We don’t keep our products static. Technical teams continually update models based on customer trials, new regulatory limits (especially on heavy metals and PAHs), and production improvements offered by upstream feedstock suppliers. Whether a batch goes to a multinational paint operation or a regional masterbatch producer, each lot receives certificates listing critical test values—those customers have asked for in their procurement specs.
Some pigment carbon blacks stand out in highly demanding jobs. Ultra-jetness grades, for example, offer the deepest black achievable in automotive base coat applications, lending a richness customers notice right away. A grade with slightly larger particle size but higher structure serves as a better all-rounder for wall paints, since it costs less and delivers acceptable color for large-scale use. Specialty fine-grained grades improve opacity in thin-film packaging, crucial where converters want to keep costs and weight down yet maintain branding integrity with sharp, clear black graphics.
In all these spaces, feedback from our application labs and end-user production lines drives incremental improvements. For example, ink companies pushing higher-speed processes or lower viscosity get new product options first, with feedback loops flowing right back to our R&D and manufacturing teams. They identify pigment grades that resist settling, maintain tone, and disperse evenly at consistently high line speeds. Plant teams use this data to refine feeding, pelletizing, and surface treatment processes, working toward even tighter consistency and less product loss during formulation.

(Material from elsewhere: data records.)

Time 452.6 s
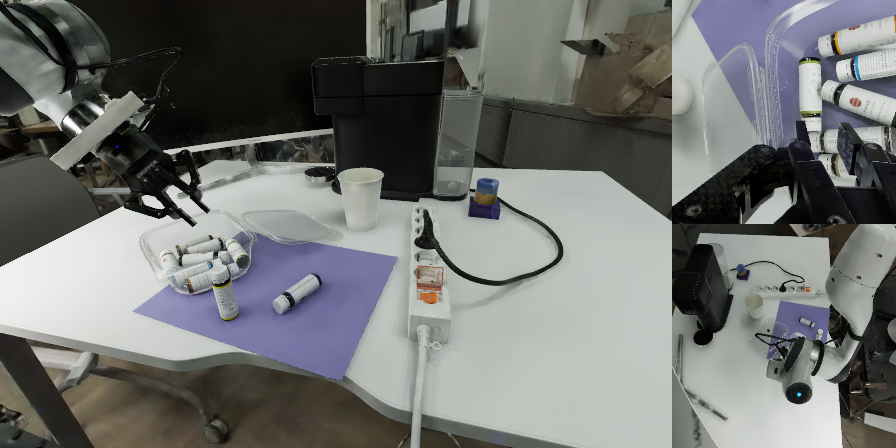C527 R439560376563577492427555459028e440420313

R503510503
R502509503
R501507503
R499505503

Our approach relies heavily on open communication with customers. Site visits, in-plant trials, and pilot scale-up work catch issues early—much earlier than a back-and-forth of certificates or a stack of specification tables. Only by seeing real production environments firsthand do we pick up on bottlenecks or unexpected pigment performance issues unreported in the lab. This sort of hands-on troubleshooting not only differentiates material quality but helps educate our own staff, closing feedback loops that benefit both the formulator and producer.

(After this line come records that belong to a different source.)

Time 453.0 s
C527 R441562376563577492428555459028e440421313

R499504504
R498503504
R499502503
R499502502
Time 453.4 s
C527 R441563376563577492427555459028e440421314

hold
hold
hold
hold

It’s not just about selling pigment. Each order starts a technical conversation about goals, challenges, successes, and roadblocks—questions about moisture, grind, and tone receive quick answers, not canned responses. Our teams walk through the data, adjusting recommended dispersants or grind times, or recommending secondary filtering where needed. The relationship is less transactional and more like a production partnership, forged by years of supplier-customer trust.
The demand for pigment carbon black remains strong as new application requirements emerge—color depth in lightweight packaging, cost containment in commercial coatings, compliance with increasingly strict global safety standards. Our efforts focus on improving consistency, bringing new grades with tailored surface functionality, and maintaining safe, responsible production processes. Ongoing research pushes the boundary of particle control and surface treatment to ensure future-grade pigment blacks perform under even more challenging process conditions while keeping an eye on resource use and environmental impact.
As a manufacturer, we thrive on the challenge to deliver not just blackness, but confidence in every application—through technical collaboration, ongoing innovation, and an open door for resolving real-world production needs.